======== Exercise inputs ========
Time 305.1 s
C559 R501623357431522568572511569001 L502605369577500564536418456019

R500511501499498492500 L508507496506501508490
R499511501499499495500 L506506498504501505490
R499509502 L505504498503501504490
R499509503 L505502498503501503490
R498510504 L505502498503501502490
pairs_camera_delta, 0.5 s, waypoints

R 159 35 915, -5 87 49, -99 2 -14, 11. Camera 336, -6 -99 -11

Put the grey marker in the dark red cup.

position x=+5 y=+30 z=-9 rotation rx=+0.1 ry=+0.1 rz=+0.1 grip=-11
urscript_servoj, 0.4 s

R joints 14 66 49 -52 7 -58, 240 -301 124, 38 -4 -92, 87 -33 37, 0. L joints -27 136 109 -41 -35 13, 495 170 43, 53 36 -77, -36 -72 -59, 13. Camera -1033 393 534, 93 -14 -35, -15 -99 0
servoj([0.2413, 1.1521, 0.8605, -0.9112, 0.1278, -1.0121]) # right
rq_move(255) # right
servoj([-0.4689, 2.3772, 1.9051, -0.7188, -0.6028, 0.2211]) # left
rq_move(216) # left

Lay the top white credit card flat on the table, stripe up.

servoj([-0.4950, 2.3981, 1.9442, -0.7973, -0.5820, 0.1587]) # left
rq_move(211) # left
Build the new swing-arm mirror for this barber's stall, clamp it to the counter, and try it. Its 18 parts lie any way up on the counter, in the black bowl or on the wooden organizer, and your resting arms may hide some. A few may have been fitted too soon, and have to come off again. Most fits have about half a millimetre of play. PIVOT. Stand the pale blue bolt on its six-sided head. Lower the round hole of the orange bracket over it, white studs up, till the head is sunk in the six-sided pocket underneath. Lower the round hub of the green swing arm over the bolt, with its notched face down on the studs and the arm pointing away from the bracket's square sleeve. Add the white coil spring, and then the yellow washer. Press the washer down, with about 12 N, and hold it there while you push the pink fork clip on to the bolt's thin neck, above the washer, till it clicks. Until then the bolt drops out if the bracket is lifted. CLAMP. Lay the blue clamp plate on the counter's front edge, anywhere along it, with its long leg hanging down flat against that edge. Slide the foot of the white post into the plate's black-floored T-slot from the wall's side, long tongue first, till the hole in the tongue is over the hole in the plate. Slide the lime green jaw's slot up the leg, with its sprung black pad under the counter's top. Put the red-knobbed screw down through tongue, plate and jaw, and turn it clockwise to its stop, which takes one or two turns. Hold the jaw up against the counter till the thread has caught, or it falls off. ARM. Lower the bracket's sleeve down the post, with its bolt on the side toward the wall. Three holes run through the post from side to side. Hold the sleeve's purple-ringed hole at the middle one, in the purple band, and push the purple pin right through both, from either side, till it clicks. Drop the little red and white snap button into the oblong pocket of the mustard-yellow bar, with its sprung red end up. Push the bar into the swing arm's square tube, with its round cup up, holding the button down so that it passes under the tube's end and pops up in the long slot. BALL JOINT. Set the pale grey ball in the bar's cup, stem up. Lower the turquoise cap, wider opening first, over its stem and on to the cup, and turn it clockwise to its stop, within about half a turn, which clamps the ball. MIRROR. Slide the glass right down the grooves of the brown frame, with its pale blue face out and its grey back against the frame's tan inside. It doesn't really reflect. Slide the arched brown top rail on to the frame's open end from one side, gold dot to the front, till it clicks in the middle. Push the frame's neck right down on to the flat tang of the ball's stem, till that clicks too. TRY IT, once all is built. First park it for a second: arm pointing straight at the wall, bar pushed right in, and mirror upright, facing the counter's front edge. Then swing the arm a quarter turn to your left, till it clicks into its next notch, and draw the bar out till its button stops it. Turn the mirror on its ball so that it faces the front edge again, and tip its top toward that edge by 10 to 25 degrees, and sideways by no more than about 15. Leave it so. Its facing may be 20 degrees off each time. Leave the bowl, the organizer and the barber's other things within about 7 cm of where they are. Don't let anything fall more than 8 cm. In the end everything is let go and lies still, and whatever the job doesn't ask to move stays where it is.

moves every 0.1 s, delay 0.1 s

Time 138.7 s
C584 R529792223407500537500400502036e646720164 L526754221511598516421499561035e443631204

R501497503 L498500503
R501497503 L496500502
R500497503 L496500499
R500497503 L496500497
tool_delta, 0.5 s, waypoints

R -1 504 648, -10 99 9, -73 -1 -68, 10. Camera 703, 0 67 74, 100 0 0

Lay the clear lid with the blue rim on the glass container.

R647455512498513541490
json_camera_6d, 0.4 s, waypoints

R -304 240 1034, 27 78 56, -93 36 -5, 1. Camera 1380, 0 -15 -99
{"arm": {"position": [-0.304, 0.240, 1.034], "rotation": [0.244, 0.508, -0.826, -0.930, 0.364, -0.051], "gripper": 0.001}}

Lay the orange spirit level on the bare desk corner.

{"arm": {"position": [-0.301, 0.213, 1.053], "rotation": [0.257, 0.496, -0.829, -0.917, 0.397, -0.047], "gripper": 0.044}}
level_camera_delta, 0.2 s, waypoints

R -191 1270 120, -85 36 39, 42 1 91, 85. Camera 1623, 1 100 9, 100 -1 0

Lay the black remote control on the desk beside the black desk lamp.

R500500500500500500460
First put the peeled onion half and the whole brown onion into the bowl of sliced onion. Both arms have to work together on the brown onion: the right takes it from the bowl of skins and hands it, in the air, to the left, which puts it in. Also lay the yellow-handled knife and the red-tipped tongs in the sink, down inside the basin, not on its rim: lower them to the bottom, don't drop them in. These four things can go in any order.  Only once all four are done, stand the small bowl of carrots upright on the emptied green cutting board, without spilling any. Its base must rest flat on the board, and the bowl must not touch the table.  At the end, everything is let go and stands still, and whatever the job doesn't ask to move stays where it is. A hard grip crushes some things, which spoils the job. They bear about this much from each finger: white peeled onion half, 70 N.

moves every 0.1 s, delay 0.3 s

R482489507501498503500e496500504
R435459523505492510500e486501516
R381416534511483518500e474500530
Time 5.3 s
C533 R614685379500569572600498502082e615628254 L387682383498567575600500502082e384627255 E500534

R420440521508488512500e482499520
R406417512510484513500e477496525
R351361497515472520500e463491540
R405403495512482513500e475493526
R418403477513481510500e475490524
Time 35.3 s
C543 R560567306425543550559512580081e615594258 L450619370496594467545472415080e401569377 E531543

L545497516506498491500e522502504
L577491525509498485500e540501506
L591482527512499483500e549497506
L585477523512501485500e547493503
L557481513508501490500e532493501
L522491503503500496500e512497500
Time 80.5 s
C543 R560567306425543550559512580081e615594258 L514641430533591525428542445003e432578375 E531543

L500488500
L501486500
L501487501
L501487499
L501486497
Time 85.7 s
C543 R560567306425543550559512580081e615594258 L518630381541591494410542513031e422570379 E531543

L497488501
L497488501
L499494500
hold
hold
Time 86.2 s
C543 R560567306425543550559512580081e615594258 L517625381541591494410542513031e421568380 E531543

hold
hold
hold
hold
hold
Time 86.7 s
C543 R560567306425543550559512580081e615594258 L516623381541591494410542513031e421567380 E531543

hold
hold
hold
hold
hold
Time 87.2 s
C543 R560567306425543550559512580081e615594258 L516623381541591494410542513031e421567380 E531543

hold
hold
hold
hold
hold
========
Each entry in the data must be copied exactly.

Time 305.1 s
C559 R501623357431522568572511569001 L502605369577500564536418456019

R500511501499498492500 L508507496506501508490
R499511501499499495500 L506506498504501505490
R499509502 L505504498503501504490
R499509503 L505502498503501503490
R498510504 L505502498503501502490
pairs_camera_delta, 0.5 s, waypoints

R 159 35 915, -5 87 49, -99 2 -14, 11. Camera 336, -6 -99 -11

Put the grey marker in the dark red cup.

position x=+5 y=+30 z=-9 rotation rx=+0.1 ry=+0.1 rz=+0.1 grip=-11
urscript_servoj, 0.4 s

R joints 14 66 49 -52 7 -58, 240 -301 124, 38 -4 -92, 87 -33 37, 0. L joints -27 136 109 -41 -35 13, 495 170 43, 53 36 -77, -36 -72 -59, 13. Camera -1033 393 534, 93 -14 -35, -15 -99 0
servoj([0.2413, 1.1521, 0.8605, -0.9112, 0.1278, -1.0121]) # right
rq_move(255) # right
servoj([-0.4689, 2.3772, 1.9051, -0.7188, -0.6028, 0.2211]) # left
rq_move(216) # left

Lay the top white credit card flat on the table, stripe up.

servoj([-0.4950, 2.3981, 1.9442, -0.7973, -0.5820, 0.1587]) # left
rq_move(211) # left
Build the new swing-arm mirror for this barber's stall, clamp it to the counter, and try it. Its 18 parts lie any way up on the counter, in the black bowl or on the wooden organizer, and your resting arms may hide some. A few may have been fitted too soon, and have to come off again. Most fits have about half a millimetre of play. PIVOT. Stand the pale blue bolt on its six-sided head. Lower the round hole of the orange bracket over it, white studs up, till the head is sunk in the six-sided pocket underneath. Lower the round hub of the green swing arm over the bolt, with its notched face down on the studs and the arm pointing away from the bracket's square sleeve. Add the white coil spring, and then the yellow washer. Press the washer down, with about 12 N, and hold it there while you push the pink fork clip on to the bolt's thin neck, above the washer, till it clicks. Until then the bolt drops out if the bracket is lifted. CLAMP. Lay the blue clamp plate on the counter's front edge, anywhere along it, with its long leg hanging down flat against that edge. Slide the foot of the white post into the plate's black-floored T-slot from the wall's side, long tongue first, till the hole in the tongue is over the hole in the plate. Slide the lime green jaw's slot up the leg, with its sprung black pad under the counter's top. Put the red-knobbed screw down through tongue, plate and jaw, and turn it clockwise to its stop, which takes one or two turns. Hold the jaw up against the counter till the thread has caught, or it falls off. ARM. Lower the bracket's sleeve down the post, with its bolt on the side toward the wall. Three holes run through the post from side to side. Hold the sleeve's purple-ringed hole at the middle one, in the purple band, and push the purple pin right through both, from either side, till it clicks. Drop the little red and white snap button into the oblong pocket of the mustard-yellow bar, with its sprung red end up. Push the bar into the swing arm's square tube, with its round cup up, holding the button down so that it passes under the tube's end and pops up in the long slot. BALL JOINT. Set the pale grey ball in the bar's cup, stem up. Lower the turquoise cap, wider opening first, over its stem and on to the cup, and turn it clockwise to its stop, within about half a turn, which clamps the ball. MIRROR. Slide the glass right down the grooves of the brown frame, with its pale blue face out and its grey back against the frame's tan inside. It doesn't really reflect. Slide the arched brown top rail on to the frame's open end from one side, gold dot to the front, till it clicks in the middle. Push the frame's neck right down on to the flat tang of the ball's stem, till that clicks too. TRY IT, once all is built. First park it for a second: arm pointing straight at the wall, bar pushed right in, and mirror upright, facing the counter's front edge. Then swing the arm a quarter turn to your left, till it clicks into its next notch, and draw the bar out till its button stops it. Turn the mirror on its ball so that it faces the front edge again, and tip its top toward that edge by 10 to 25 degrees, and sideways by no more than about 15. Leave it so. Its facing may be 20 degrees off each time. Leave the bowl, the organizer and the barber's other things within about 7 cm of where they are. Don't let anything fall more than 8 cm. In the end everything is let go and lies still, and whatever the job doesn't ask to move stays where it is.

moves every 0.1 s, delay 0.1 s

Time 138.7 s
C584 R529792223407500537500400502036e646720164 L526754221511598516421499561035e443631204

R501497503 L498500503
R501497503 L496500502
R500497503 L496500499
R500497503 L496500497
tool_delta, 0.5 s, waypoints

R -1 504 648, -10 99 9, -73 -1 -68, 10. Camera 703, 0 67 74, 100 0 0

Lay the clear lid with the blue rim on the glass container.

R647455512498513541490
json_camera_6d, 0.4 s, waypoints

R -304 240 1034, 27 78 56, -93 36 -5, 1. Camera 1380, 0 -15 -99
{"arm": {"position": [-0.304, 0.240, 1.034], "rotation": [0.244, 0.508, -0.826, -0.930, 0.364, -0.051], "gripper": 0.001}}

Lay the orange spirit level on the bare desk corner.

{"arm": {"position": [-0.301, 0.213, 1.053], "rotation": [0.257, 0.496, -0.829, -0.917, 0.397, -0.047], "gripper": 0.044}}
level_camera_delta, 0.2 s, waypoints

R -191 1270 120, -85 36 39, 42 1 91, 85. Camera 1623, 1 100 9, 100 -1 0

Lay the black remote control on the desk beside the black desk lamp.

R500500500500500500460
First put the peeled onion half and the whole brown onion into the bowl of sliced onion. Both arms have to work together on the brown onion: the right takes it from the bowl of skins and hands it, in the air, to the left, which puts it in. Also lay the yellow-handled knife and the red-tipped tongs in the sink, down inside the basin, not on its rim: lower them to the bottom, don't drop them in. These four things can go in any order.  Only once all four are done, stand the small bowl of carrots upright on the emptied green cutting board, without spilling any. Its base must rest flat on the board, and the bowl must not touch the table.  At the end, everything is let go and stands still, and whatever the job doesn't ask to move stays where it is. A hard grip crushes some things, which spoils the job. They bear about this much from each finger: white peeled onion half, 70 N.

moves every 0.1 s, delay 0.3 s

R482489507501498503500e496500504
R435459523505492510500e486501516
R381416534511483518500e474500530
Time 5.3 s
C533 R614685379500569572600498502082e615628254 L387682383498567575600500502082e384627255 E500534

R420440521508488512500e482499520
R406417512510484513500e477496525
R351361497515472520500e463491540
R405403495512482513500e475493526
R418403477513481510500e475490524
Time 35.3 s
C543 R560567306425543550559512580081e615594258 L450619370496594467545472415080e401569377 E531543

L545497516506498491500e522502504
L577491525509498485500e540501506
L591482527512499483500e549497506
L585477523512501485500e547493503
L557481513508501490500e532493501
L522491503503500496500e512497500
Time 80.5 s
C543 R560567306425543550559512580081e615594258 L514641430533591525428542445003e432578375 E531543

L500488500
L501486500
L501487501
L501487499
L501486497
Time 85.7 s
C543 R560567306425543550559512580081e615594258 L518630381541591494410542513031e422570379 E531543

L497488501
L497488501
L499494500
hold
hold
Time 86.2 s
C543 R560567306425543550559512580081e615594258 L517625381541591494410542513031e421568380 E531543

hold
hold
hold
hold
hold
Time 86.7 s
C543 R560567306425543550559512580081e615594258 L516623381541591494410542513031e421567380 E531543

hold
hold
hold
hold
hold
Time 87.2 s
C543 R560567306425543550559512580081e615594258 L516623381541591494410542513031e421567380 E531543

hold
hold
hold
hold
hold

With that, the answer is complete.